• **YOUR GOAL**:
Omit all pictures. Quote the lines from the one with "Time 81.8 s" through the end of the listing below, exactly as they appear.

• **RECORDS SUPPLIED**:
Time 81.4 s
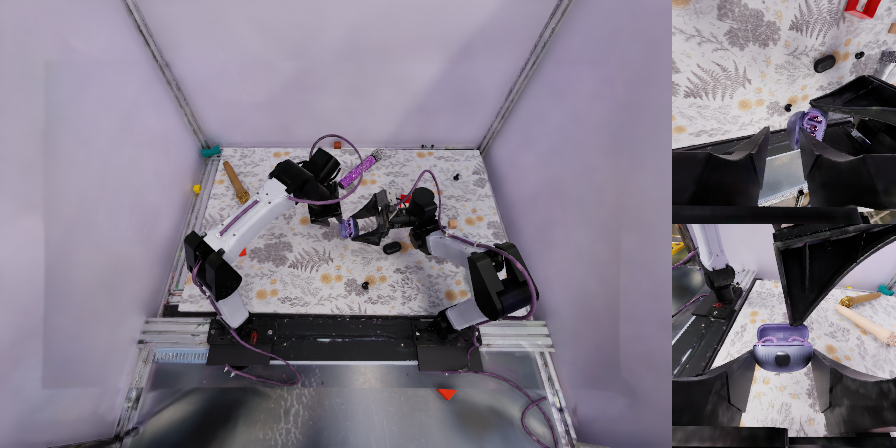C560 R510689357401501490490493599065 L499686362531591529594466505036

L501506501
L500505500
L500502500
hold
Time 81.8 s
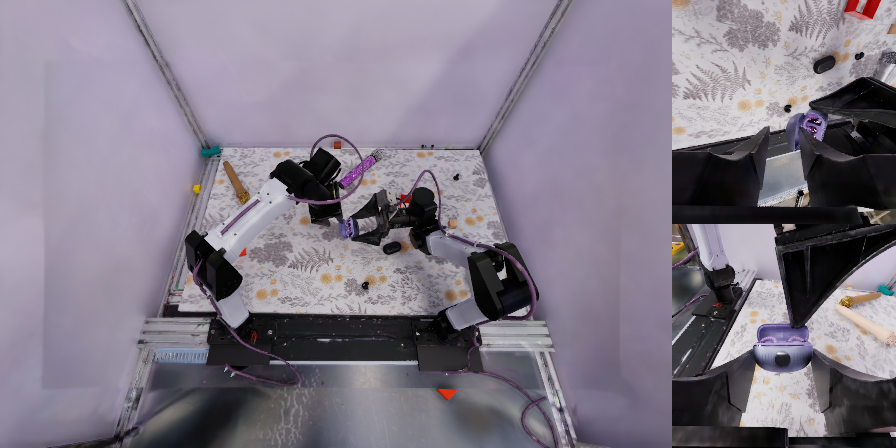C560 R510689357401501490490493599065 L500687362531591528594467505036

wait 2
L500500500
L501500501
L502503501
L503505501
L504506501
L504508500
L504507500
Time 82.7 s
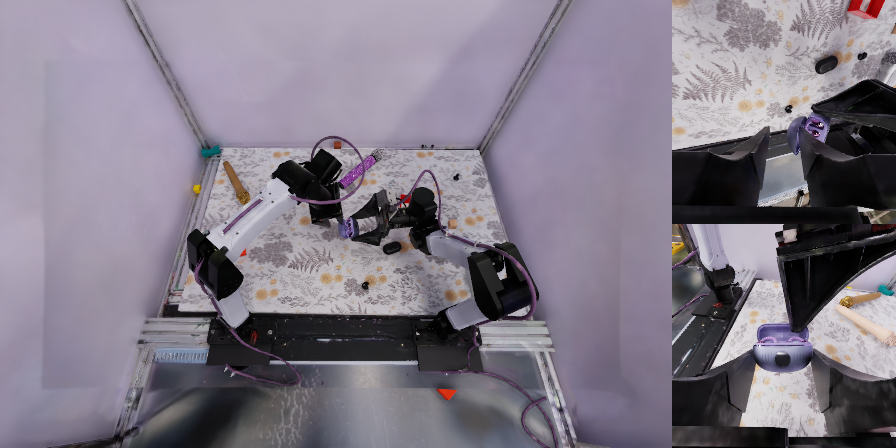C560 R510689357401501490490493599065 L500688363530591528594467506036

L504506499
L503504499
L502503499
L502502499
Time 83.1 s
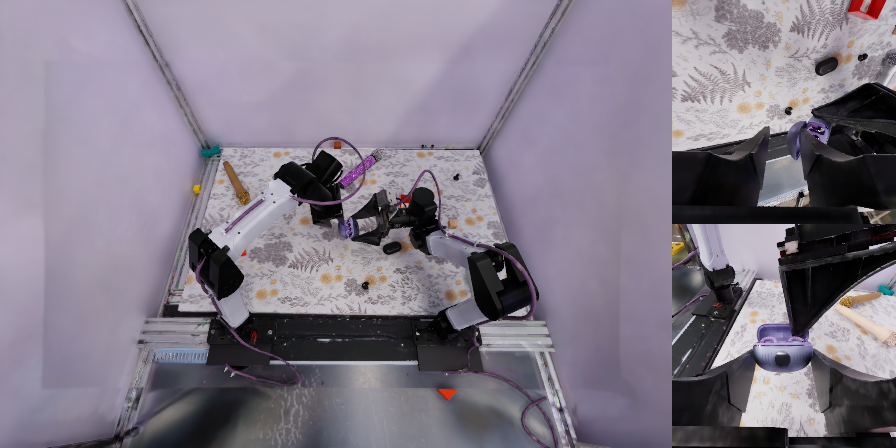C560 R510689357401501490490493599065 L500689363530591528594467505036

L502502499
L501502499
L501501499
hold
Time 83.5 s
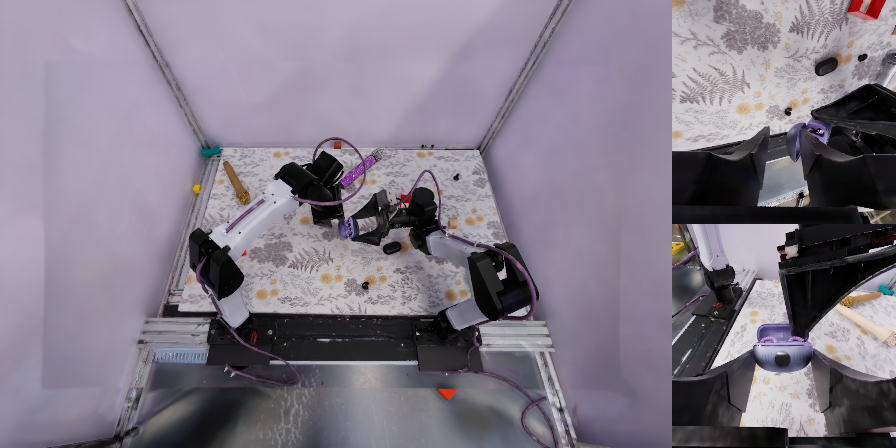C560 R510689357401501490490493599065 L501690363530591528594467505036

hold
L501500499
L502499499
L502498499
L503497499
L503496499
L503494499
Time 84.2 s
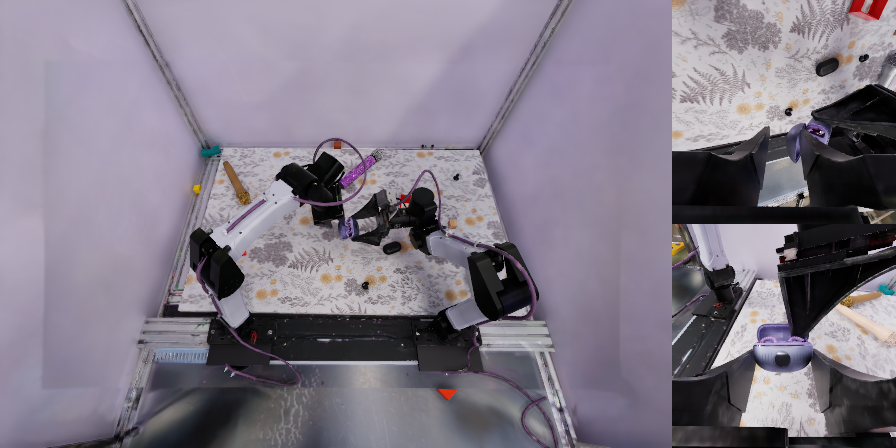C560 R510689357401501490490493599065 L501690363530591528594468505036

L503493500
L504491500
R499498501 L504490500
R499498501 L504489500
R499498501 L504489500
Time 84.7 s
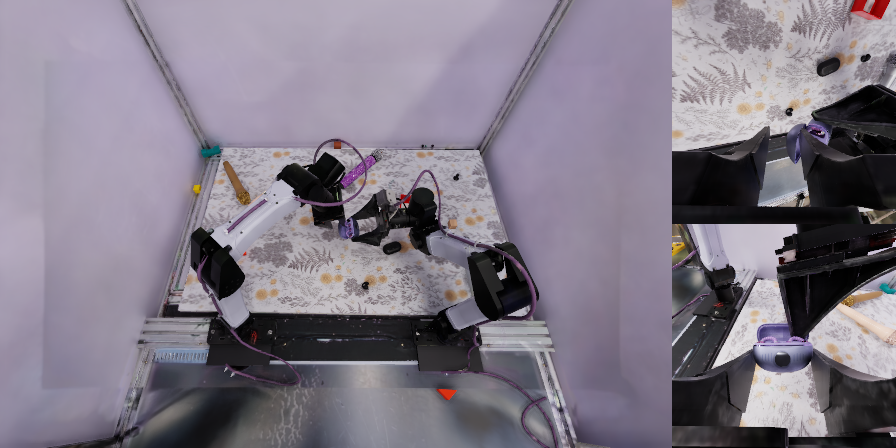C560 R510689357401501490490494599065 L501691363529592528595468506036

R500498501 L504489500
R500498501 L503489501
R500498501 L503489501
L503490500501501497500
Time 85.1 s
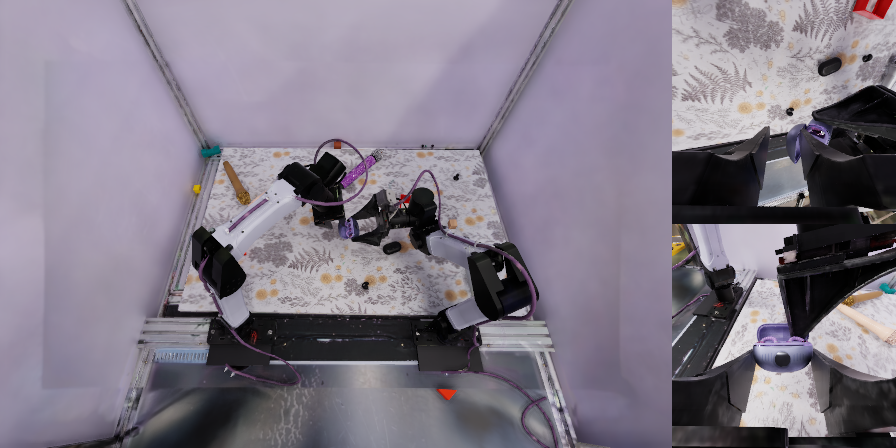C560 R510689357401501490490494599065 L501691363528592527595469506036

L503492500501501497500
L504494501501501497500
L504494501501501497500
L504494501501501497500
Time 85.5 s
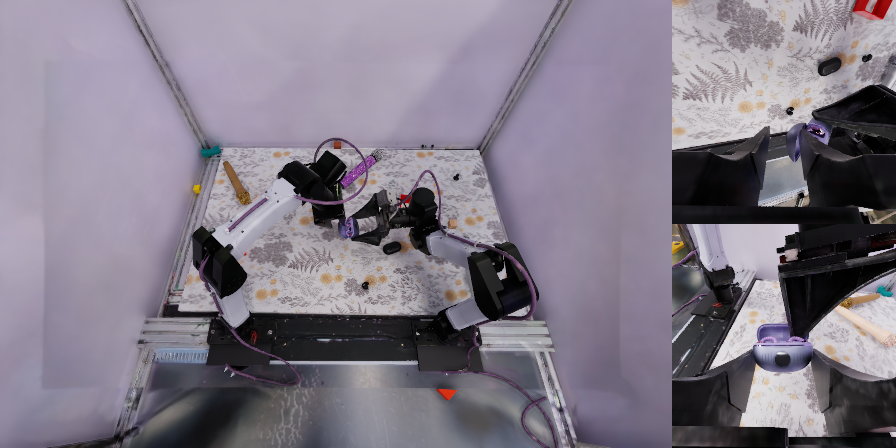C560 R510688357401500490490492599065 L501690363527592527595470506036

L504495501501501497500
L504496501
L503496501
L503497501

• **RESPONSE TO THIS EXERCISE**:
Time 81.8 s
C560 R510689357401501490490493599065 L500687362531591528594467505036

wait 2
L500500500
L501500501
L502503501
L503505501
L504506501
L504508500
L504507500
Time 82.7 s
C560 R510689357401501490490493599065 L500688363530591528594467506036

L504506499
L503504499
L502503499
L502502499
Time 83.1 s
C560 R510689357401501490490493599065 L500689363530591528594467505036

L502502499
L501502499
L501501499
hold
Time 83.5 s
C560 R510689357401501490490493599065 L501690363530591528594467505036

hold
L501500499
L502499499
L502498499
L503497499
L503496499
L503494499
Time 84.2 s
C560 R510689357401501490490493599065 L501690363530591528594468505036

L503493500
L504491500
R499498501 L504490500
R499498501 L504489500
R499498501 L504489500
Time 84.7 s
C560 R510689357401501490490494599065 L501691363529592528595468506036

R500498501 L504489500
R500498501 L503489501
R500498501 L503489501
L503490500501501497500
Time 85.1 s
C560 R510689357401501490490494599065 L501691363528592527595469506036

L503492500501501497500
L504494501501501497500
L504494501501501497500
L504494501501501497500
Time 85.5 s
C560 R510688357401500490490492599065 L501690363527592527595470506036

L504495501501501497500
L504496501
L503496501
L503497501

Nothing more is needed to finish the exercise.